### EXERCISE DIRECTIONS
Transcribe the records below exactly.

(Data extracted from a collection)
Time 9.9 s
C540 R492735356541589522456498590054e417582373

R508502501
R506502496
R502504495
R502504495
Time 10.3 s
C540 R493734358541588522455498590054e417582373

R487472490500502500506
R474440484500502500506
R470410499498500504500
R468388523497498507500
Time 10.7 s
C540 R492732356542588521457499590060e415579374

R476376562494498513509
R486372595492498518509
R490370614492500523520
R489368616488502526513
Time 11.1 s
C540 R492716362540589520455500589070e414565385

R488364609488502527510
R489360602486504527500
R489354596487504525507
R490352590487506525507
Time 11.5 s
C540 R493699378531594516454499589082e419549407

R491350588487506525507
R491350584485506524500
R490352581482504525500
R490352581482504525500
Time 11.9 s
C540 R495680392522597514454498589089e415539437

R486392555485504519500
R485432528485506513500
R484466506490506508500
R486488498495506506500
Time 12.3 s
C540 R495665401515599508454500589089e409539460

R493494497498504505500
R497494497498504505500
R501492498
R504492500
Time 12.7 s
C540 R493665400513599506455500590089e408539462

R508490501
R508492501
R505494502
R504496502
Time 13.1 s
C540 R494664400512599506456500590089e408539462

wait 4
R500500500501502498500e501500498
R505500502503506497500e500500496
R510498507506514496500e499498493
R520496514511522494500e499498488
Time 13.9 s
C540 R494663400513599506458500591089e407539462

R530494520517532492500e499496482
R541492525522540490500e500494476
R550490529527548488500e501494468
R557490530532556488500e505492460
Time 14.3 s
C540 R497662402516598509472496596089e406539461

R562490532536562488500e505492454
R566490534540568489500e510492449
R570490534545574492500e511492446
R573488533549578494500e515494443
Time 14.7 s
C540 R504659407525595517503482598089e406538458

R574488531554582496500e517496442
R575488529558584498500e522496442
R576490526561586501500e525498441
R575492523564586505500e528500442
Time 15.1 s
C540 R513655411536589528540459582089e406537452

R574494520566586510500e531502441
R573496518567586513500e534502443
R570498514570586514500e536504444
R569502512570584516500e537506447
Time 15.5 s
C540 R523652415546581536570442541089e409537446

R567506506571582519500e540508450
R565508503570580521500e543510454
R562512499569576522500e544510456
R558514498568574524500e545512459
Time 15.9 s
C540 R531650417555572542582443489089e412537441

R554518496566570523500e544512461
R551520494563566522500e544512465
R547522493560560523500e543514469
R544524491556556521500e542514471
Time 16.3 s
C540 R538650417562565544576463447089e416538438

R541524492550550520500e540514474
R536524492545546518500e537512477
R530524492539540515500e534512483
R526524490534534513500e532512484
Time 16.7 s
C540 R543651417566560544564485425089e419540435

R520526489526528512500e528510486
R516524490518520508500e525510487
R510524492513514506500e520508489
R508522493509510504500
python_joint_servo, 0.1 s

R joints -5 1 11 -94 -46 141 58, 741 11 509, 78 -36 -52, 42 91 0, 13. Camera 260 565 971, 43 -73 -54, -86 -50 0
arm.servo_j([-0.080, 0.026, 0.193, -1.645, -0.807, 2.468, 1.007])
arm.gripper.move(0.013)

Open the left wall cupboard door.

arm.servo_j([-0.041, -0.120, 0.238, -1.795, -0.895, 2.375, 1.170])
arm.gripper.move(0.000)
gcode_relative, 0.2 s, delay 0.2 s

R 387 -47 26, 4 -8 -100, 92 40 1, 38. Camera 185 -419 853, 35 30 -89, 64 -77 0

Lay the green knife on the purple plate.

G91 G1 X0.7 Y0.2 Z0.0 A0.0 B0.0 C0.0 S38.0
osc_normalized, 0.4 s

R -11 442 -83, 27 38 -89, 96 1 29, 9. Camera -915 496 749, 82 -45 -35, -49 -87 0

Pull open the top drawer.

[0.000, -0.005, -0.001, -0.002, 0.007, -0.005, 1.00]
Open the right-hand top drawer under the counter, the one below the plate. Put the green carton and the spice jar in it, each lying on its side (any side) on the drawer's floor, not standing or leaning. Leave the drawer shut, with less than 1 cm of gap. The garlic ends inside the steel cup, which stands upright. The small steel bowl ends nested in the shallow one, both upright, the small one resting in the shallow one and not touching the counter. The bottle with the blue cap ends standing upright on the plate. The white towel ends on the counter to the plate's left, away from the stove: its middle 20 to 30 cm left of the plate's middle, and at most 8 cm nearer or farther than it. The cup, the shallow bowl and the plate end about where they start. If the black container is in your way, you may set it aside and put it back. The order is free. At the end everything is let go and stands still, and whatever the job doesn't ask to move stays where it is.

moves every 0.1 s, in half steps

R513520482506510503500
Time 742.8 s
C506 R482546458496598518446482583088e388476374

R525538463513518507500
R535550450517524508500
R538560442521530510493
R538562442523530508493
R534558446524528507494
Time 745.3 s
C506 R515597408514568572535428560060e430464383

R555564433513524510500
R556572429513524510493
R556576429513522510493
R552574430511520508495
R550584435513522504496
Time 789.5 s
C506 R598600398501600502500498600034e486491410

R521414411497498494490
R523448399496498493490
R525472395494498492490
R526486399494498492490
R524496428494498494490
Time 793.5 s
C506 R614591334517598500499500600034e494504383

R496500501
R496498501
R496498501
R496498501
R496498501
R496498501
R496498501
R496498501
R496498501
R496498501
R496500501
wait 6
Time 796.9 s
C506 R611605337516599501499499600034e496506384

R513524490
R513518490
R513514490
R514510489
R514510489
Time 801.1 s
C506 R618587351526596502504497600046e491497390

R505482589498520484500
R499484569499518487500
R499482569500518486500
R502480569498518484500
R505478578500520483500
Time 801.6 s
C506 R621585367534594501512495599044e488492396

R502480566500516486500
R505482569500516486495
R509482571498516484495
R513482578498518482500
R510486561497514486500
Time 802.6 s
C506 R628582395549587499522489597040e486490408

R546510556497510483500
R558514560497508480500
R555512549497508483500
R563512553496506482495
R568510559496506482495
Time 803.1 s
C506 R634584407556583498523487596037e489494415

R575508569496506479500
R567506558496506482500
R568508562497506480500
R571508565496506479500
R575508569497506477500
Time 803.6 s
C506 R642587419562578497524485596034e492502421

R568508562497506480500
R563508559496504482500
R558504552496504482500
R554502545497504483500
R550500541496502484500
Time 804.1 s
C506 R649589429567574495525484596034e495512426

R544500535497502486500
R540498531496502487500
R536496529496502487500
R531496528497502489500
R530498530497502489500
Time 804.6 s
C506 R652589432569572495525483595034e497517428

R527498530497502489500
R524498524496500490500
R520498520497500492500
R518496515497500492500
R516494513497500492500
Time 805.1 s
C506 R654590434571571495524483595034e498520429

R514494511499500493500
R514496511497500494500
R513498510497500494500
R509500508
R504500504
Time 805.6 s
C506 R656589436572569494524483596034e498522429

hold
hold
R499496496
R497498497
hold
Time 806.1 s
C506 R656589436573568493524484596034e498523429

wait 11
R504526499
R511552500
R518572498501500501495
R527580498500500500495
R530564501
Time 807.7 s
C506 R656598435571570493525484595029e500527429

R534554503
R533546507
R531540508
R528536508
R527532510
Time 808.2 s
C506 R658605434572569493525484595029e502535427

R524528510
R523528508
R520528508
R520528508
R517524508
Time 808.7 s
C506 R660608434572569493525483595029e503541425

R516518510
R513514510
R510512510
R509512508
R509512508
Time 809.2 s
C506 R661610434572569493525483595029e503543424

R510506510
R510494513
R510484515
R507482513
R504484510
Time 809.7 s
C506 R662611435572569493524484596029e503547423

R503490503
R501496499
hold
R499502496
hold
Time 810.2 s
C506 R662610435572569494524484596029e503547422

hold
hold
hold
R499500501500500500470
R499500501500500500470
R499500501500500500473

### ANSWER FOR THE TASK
Time 9.9 s
C540 R492735356541589522456498590054e417582373

R508502501
R506502496
R502504495
R502504495
Time 10.3 s
C540 R493734358541588522455498590054e417582373

R487472490500502500506
R474440484500502500506
R470410499498500504500
R468388523497498507500
Time 10.7 s
C540 R492732356542588521457499590060e415579374

R476376562494498513509
R486372595492498518509
R490370614492500523520
R489368616488502526513
Time 11.1 s
C540 R492716362540589520455500589070e414565385

R488364609488502527510
R489360602486504527500
R489354596487504525507
R490352590487506525507
Time 11.5 s
C540 R493699378531594516454499589082e419549407

R491350588487506525507
R491350584485506524500
R490352581482504525500
R490352581482504525500
Time 11.9 s
C540 R495680392522597514454498589089e415539437

R486392555485504519500
R485432528485506513500
R484466506490506508500
R486488498495506506500
Time 12.3 s
C540 R495665401515599508454500589089e409539460

R493494497498504505500
R497494497498504505500
R501492498
R504492500
Time 12.7 s
C540 R493665400513599506455500590089e408539462

R508490501
R508492501
R505494502
R504496502
Time 13.1 s
C540 R494664400512599506456500590089e408539462

wait 4
R500500500501502498500e501500498
R505500502503506497500e500500496
R510498507506514496500e499498493
R520496514511522494500e499498488
Time 13.9 s
C540 R494663400513599506458500591089e407539462

R530494520517532492500e499496482
R541492525522540490500e500494476
R550490529527548488500e501494468
R557490530532556488500e505492460
Time 14.3 s
C540 R497662402516598509472496596089e406539461

R562490532536562488500e505492454
R566490534540568489500e510492449
R570490534545574492500e511492446
R573488533549578494500e515494443
Time 14.7 s
C540 R504659407525595517503482598089e406538458

R574488531554582496500e517496442
R575488529558584498500e522496442
R576490526561586501500e525498441
R575492523564586505500e528500442
Time 15.1 s
C540 R513655411536589528540459582089e406537452

R574494520566586510500e531502441
R573496518567586513500e534502443
R570498514570586514500e536504444
R569502512570584516500e537506447
Time 15.5 s
C540 R523652415546581536570442541089e409537446

R567506506571582519500e540508450
R565508503570580521500e543510454
R562512499569576522500e544510456
R558514498568574524500e545512459
Time 15.9 s
C540 R531650417555572542582443489089e412537441

R554518496566570523500e544512461
R551520494563566522500e544512465
R547522493560560523500e543514469
R544524491556556521500e542514471
Time 16.3 s
C540 R538650417562565544576463447089e416538438

R541524492550550520500e540514474
R536524492545546518500e537512477
R530524492539540515500e534512483
R526524490534534513500e532512484
Time 16.7 s
C540 R543651417566560544564485425089e419540435

R520526489526528512500e528510486
R516524490518520508500e525510487
R510524492513514506500e520508489
R508522493509510504500
python_joint_servo, 0.1 s

R joints -5 1 11 -94 -46 141 58, 741 11 509, 78 -36 -52, 42 91 0, 13. Camera 260 565 971, 43 -73 -54, -86 -50 0
arm.servo_j([-0.080, 0.026, 0.193, -1.645, -0.807, 2.468, 1.007])
arm.gripper.move(0.013)

Open the left wall cupboard door.

arm.servo_j([-0.041, -0.120, 0.238, -1.795, -0.895, 2.375, 1.170])
arm.gripper.move(0.000)
gcode_relative, 0.2 s, delay 0.2 s

R 387 -47 26, 4 -8 -100, 92 40 1, 38. Camera 185 -419 853, 35 30 -89, 64 -77 0

Lay the green knife on the purple plate.

G91 G1 X0.7 Y0.2 Z0.0 A0.0 B0.0 C0.0 S38.0
osc_normalized, 0.4 s

R -11 442 -83, 27 38 -89, 96 1 29, 9. Camera -915 496 749, 82 -45 -35, -49 -87 0

Pull open the top drawer.

[0.000, -0.005, -0.001, -0.002, 0.007, -0.005, 1.00]
Open the right-hand top drawer under the counter, the one below the plate. Put the green carton and the spice jar in it, each lying on its side (any side) on the drawer's floor, not standing or leaning. Leave the drawer shut, with less than 1 cm of gap. The garlic ends inside the steel cup, which stands upright. The small steel bowl ends nested in the shallow one, both upright, the small one resting in the shallow one and not touching the counter. The bottle with the blue cap ends standing upright on the plate. The white towel ends on the counter to the plate's left, away from the stove: its middle 20 to 30 cm left of the plate's middle, and at most 8 cm nearer or farther than it. The cup, the shallow bowl and the plate end about where they start. If the black container is in your way, you may set it aside and put it back. The order is free. At the end everything is let go and stands still, and whatever the job doesn't ask to move stays where it is.

moves every 0.1 s, in half steps

R513520482506510503500
Time 742.8 s
C506 R482546458496598518446482583088e388476374

R525538463513518507500
R535550450517524508500
R538560442521530510493
R538562442523530508493
R534558446524528507494
Time 745.3 s
C506 R515597408514568572535428560060e430464383

R555564433513524510500
R556572429513524510493
R556576429513522510493
R552574430511520508495
R550584435513522504496
Time 789.5 s
C506 R598600398501600502500498600034e486491410

R521414411497498494490
R523448399496498493490
R525472395494498492490
R526486399494498492490
R524496428494498494490
Time 793.5 s
C506 R614591334517598500499500600034e494504383

R496500501
R496498501
R496498501
R496498501
R496498501
R496498501
R496498501
R496498501
R496498501
R496498501
R496500501
wait 6
Time 796.9 s
C506 R611605337516599501499499600034e496506384

R513524490
R513518490
R513514490
R514510489
R514510489
Time 801.1 s
C506 R618587351526596502504497600046e491497390

R505482589498520484500
R499484569499518487500
R499482569500518486500
R502480569498518484500
R505478578500520483500
Time 801.6 s
C506 R621585367534594501512495599044e488492396

R502480566500516486500
R505482569500516486495
R509482571498516484495
R513482578498518482500
R510486561497514486500
Time 802.6 s
C506 R628582395549587499522489597040e486490408

R546510556497510483500
R558514560497508480500
R555512549497508483500
R563512553496506482495
R568510559496506482495
Time 803.1 s
C506 R634584407556583498523487596037e489494415

R575508569496506479500
R567506558496506482500
R568508562497506480500
R571508565496506479500
R575508569497506477500
Time 803.6 s
C506 R642587419562578497524485596034e492502421

R568508562497506480500
R563508559496504482500
R558504552496504482500
R554502545497504483500
R550500541496502484500
Time 804.1 s
C506 R649589429567574495525484596034e495512426

R544500535497502486500
R540498531496502487500
R536496529496502487500
R531496528497502489500
R530498530497502489500
Time 804.6 s
C506 R652589432569572495525483595034e497517428

R527498530497502489500
R524498524496500490500
R520498520497500492500
R518496515497500492500
R516494513497500492500
Time 805.1 s
C506 R654590434571571495524483595034e498520429

R514494511499500493500
R514496511497500494500
R513498510497500494500
R509500508
R504500504
Time 805.6 s
C506 R656589436572569494524483596034e498522429

hold
hold
R499496496
R497498497
hold
Time 806.1 s
C506 R656589436573568493524484596034e498523429

wait 11
R504526499
R511552500
R518572498501500501495
R527580498500500500495
R530564501
Time 807.7 s
C506 R656598435571570493525484595029e500527429

R534554503
R533546507
R531540508
R528536508
R527532510
Time 808.2 s
C506 R658605434572569493525484595029e502535427

R524528510
R523528508
R520528508
R520528508
R517524508
Time 808.7 s
C506 R660608434572569493525483595029e503541425

R516518510
R513514510
R510512510
R509512508
R509512508
Time 809.2 s
C506 R661610434572569493525483595029e503543424

R510506510
R510494513
R510484515
R507482513
R504484510
Time 809.7 s
C506 R662611435572569493524484596029e503547423

R503490503
R501496499
hold
R499502496
hold
Time 810.2 s
C506 R662610435572569494524484596029e503547422

hold
hold
hold
R499500501500500500470
R499500501500500500470
R499500501500500500473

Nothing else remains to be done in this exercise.